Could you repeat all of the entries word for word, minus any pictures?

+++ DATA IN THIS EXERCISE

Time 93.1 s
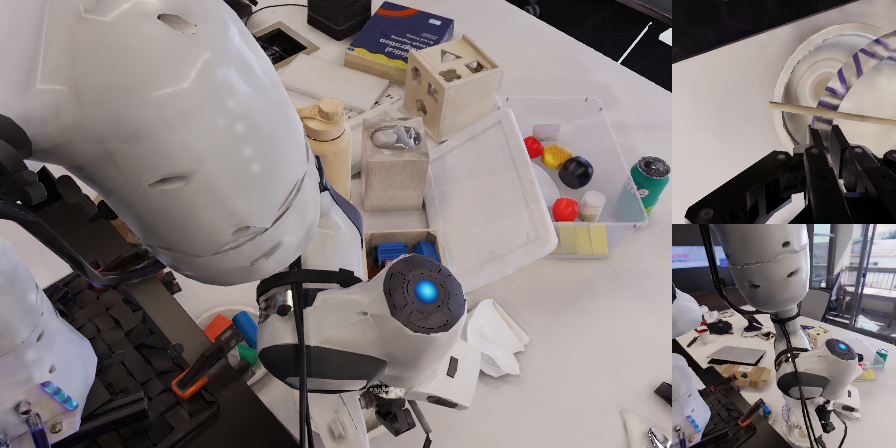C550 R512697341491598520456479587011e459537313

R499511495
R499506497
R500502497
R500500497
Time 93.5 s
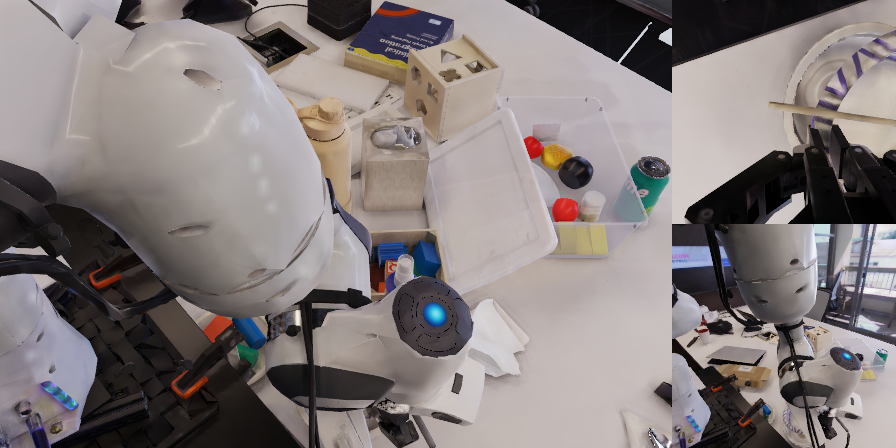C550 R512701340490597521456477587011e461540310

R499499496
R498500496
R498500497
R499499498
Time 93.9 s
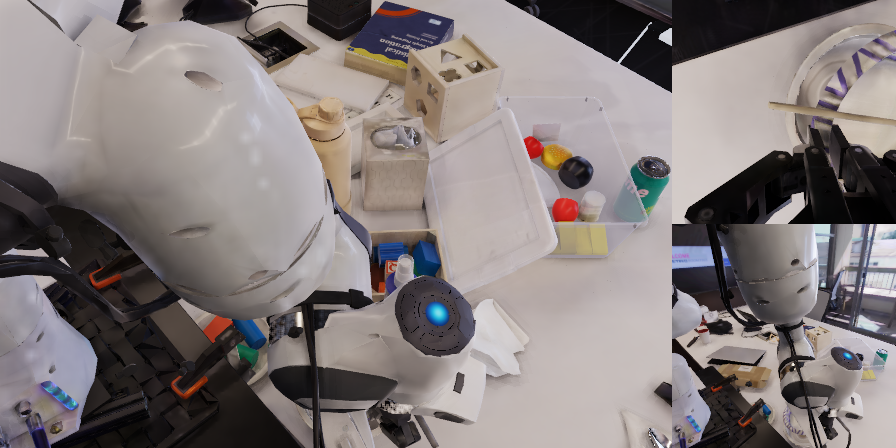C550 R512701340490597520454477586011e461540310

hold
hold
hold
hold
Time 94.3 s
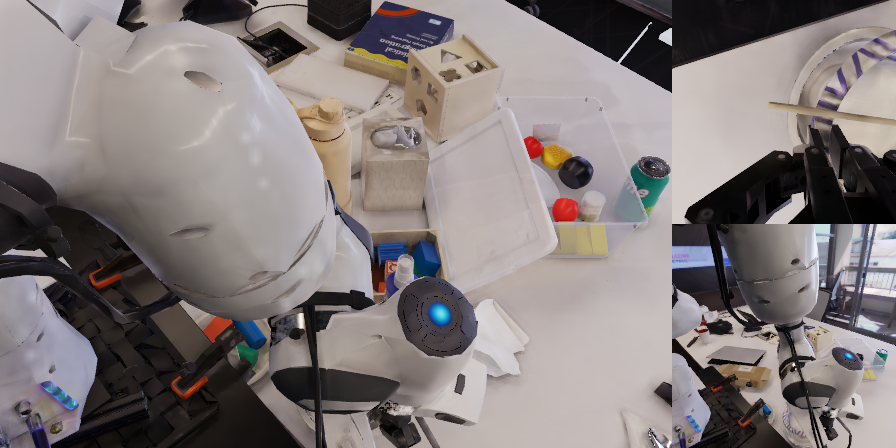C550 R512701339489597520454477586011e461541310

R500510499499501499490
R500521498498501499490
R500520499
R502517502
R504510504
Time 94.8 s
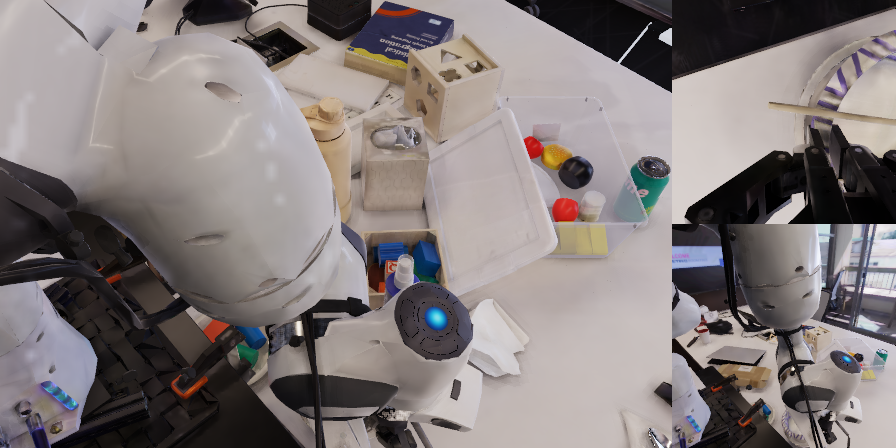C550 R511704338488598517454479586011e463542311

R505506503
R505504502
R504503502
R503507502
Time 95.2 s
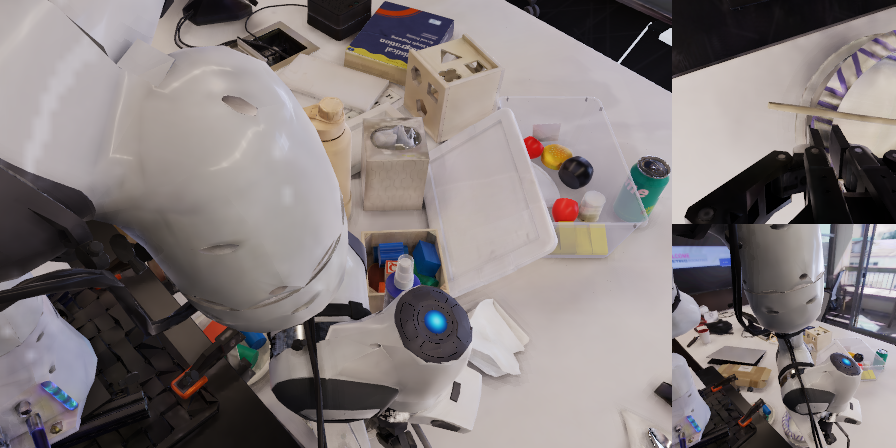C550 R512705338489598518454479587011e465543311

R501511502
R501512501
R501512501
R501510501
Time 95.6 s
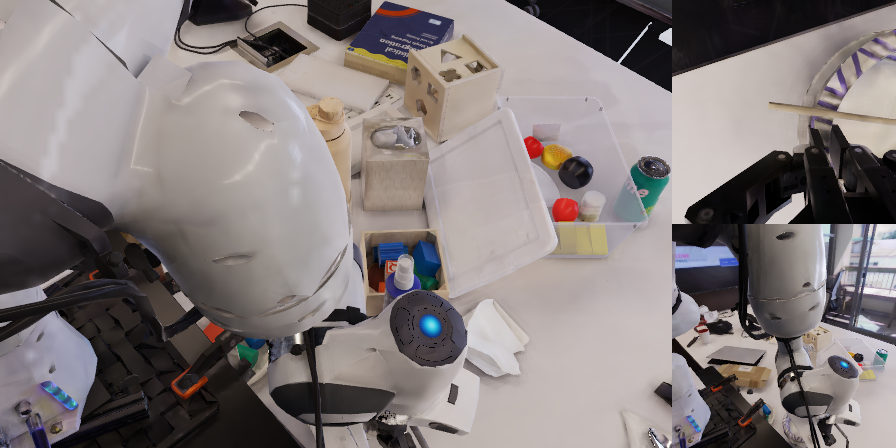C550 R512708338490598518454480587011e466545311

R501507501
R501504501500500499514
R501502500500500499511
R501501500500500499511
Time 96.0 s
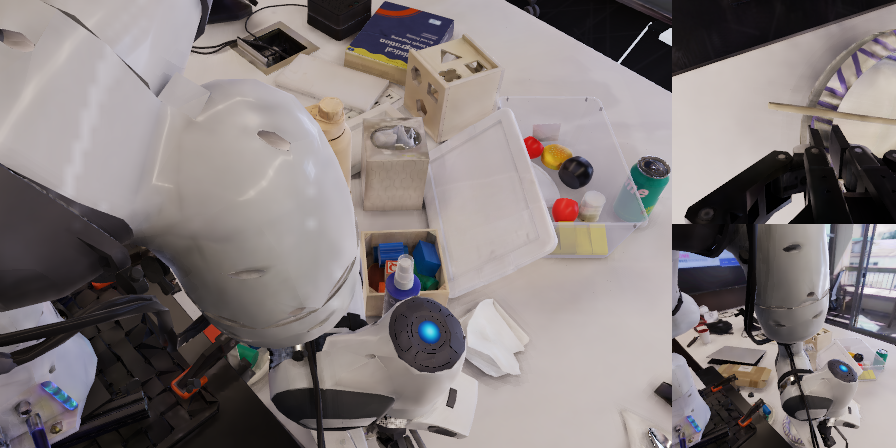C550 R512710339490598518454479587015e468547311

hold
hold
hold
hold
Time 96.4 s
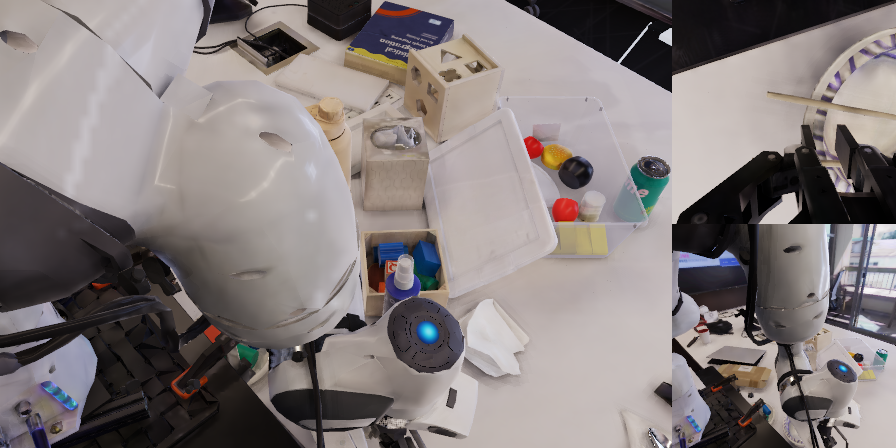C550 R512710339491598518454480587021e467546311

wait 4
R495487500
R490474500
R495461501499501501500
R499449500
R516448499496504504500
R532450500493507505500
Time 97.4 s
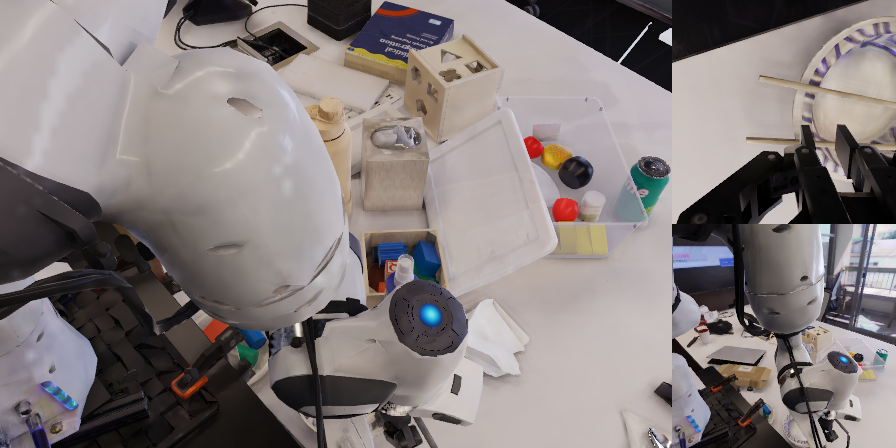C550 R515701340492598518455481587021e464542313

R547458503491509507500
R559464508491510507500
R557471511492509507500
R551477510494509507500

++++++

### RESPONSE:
Time 93.1 s
C550 R512697341491598520456479587011e459537313

R499511495
R499506497
R500502497
R500500497
Time 93.5 s
C550 R512701340490597521456477587011e461540310

R499499496
R498500496
R498500497
R499499498
Time 93.9 s
C550 R512701340490597520454477586011e461540310

hold
hold
hold
hold
Time 94.3 s
C550 R512701339489597520454477586011e461541310

R500510499499501499490
R500521498498501499490
R500520499
R502517502
R504510504
Time 94.8 s
C550 R511704338488598517454479586011e463542311

R505506503
R505504502
R504503502
R503507502
Time 95.2 s
C550 R512705338489598518454479587011e465543311

R501511502
R501512501
R501512501
R501510501
Time 95.6 s
C550 R512708338490598518454480587011e466545311

R501507501
R501504501500500499514
R501502500500500499511
R501501500500500499511
Time 96.0 s
C550 R512710339490598518454479587015e468547311

hold
hold
hold
hold
Time 96.4 s
C550 R512710339491598518454480587021e467546311

wait 4
R495487500
R490474500
R495461501499501501500
R499449500
R516448499496504504500
R532450500493507505500
Time 97.4 s
C550 R515701340492598518455481587021e464542313

R547458503491509507500
R559464508491510507500
R557471511492509507500
R551477510494509507500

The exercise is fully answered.